Friday, August 11, 2006

EUR USD (1.2770)
Range-traders managed to keep the euro firmly hemmed in yesterday. It is even remarkable that it still trades the same range that was put in place last Friday – and even that was no more than average. Yet much has happened in the meantime: a possible halt to the Fed’s two-year tightening cycle and a major terror alert. The euro met (predictably) good selling as it retested the recent 1.2910 highs. Trading volumes were very robust – especially in the high $1.28s – which means that many people were in on the act (according to market talk, even central banks). The US trade figures were finally just a footnote to the day’s activity. The euro fell thereafter, but not because of the number; traders simply waited for the release to be out of the way before doing what they had planned to do anyway.
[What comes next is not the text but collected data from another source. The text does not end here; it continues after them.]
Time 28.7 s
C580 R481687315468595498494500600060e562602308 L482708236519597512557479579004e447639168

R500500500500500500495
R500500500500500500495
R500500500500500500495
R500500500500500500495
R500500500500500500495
Our dip-buying effort from yesterday came unstuck overnight as the single-currency retreated to a 1.2745 low (apologies). But all is not lost. Good support still remains at 1.2710 and this would also merit a ‘last’ bullish strategy (already at 1.2725). The risk-limit would have to be set immediately below as the demand situation deteriorates dangerously thereafter, exposing a risk down to 1.2430. To the upside, any move above 1.2860 would suggest a re-stabilisation.

USD JPY (115.50)
The dollar simply re-traded a familiar near-term range yesterday. Among a mixed market discussion, talk about a revival of carry-trading, a review of the prospects for yuanflexibility and, later on, the implications of oil-price weakness, all made an appearance. No consistent theme developed to suggest that traders adhered to any directional preference. We therefore continue to anticipate further sideways action. We monitor nearby points at 114.90 and 114.50 to the downside, and at 115.90 and 116.75 to the upside.

EUR JPY (147.60)
The cross corrected more forcefully from our tough overhead point yesterday. As mentioned in our last report, the euro has already filled its near-term upside potential, so we can no longer subscribe to the idea of buying on dips. Indeed, a violation of support at 146.10 would open the door to even greater downward correction. Initial demand comes in at 146.90 today. Any rebound will now meet resistance at 147.90. One can even anticipate good supply at 148.70 in case of a move to new highs.

GBP USD (1.8920)
Cable ought now to have moved back to levels that would-be dip-buyers should find attractive. Although it is possible that yesterday’s UK terror alert scared off some buyers, we assume that many of those who had missed out on Sterling’s prior upmove (or who were on the wrong side off it) have had the chance to cover. This will take some of the dynamism out of the uprend, meaning that good supply will already be apparent at 1.9050 and that the risk for more downward corrections to 1.8655 must be considered.

AUD USD (0.7710)
Our previous objective at 0.7710 capped the upswing yesterday and remains the most important overhead hurdle. Beyond there, we would look for further immediate gains to 0.7810. Support, now at 0.7655/60, would serve as a new downside risk-limit for a further bullish strategy – either following a break higher or in the case of an earlier dip.